Regarding the woman who aborted the fourth child: why not take a gamble that the fourth would be at least a little better than the lousiest of the three known children?
Kill off the most difficult/ least promising one; chances are the fourth won’t be that bad.
If you are going to kill one of your four children, be strategic.
AWESOME, TheLastDemocrat.
Here’s my suggestion. If putting food on the table is the main issue, kill the chubbiest kid; he’s hogging all the food anyway. And then have the rest of the family eat him! If not having weird hangups about people killing their offspring is “progressive”, I figure my acceptance of eating your dead kids makes me even more enlightened.

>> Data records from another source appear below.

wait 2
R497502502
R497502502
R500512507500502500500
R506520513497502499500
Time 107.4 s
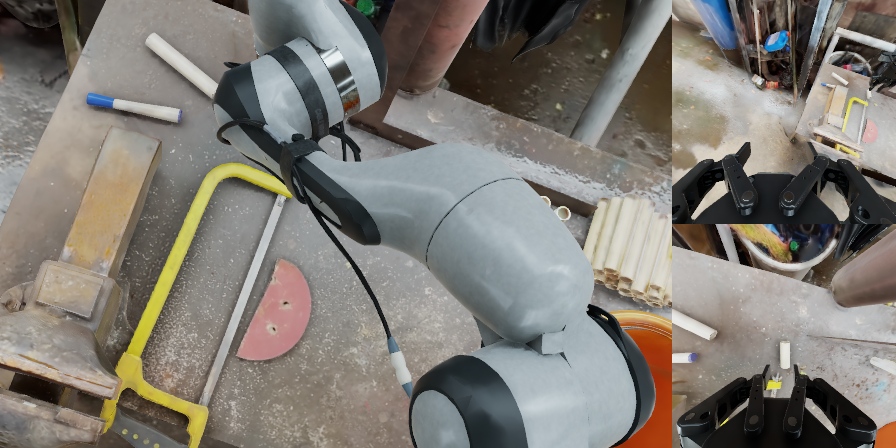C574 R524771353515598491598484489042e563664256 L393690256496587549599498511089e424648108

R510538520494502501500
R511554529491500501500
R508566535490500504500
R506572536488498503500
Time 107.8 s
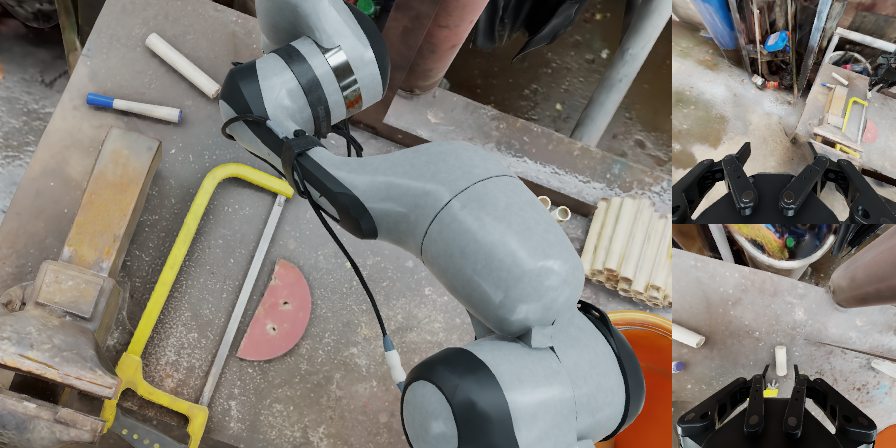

The fact is that carrying to term and giving birth creates an automatic bond between mother and child. The vast majority of women probably know that they would not be able to sever that bond.
Can severing that bond be made popular?
How about this: whenever you see an obviously pregnant woman, ask her: Are you keeping this one or placing for adoption?
Finances should not be a reason to abort in this country. A family allowance system would mean income automatically rises when the family increases.
Thanks so much for choosing not to include my blog, since it has the word “abolitionist” in the title. You have the right to include anyone that you see fit, and I respect that. However, if you did not want certain people to participate, you should have made that clear. Again, thanks for not playing church politics with such a serious issue.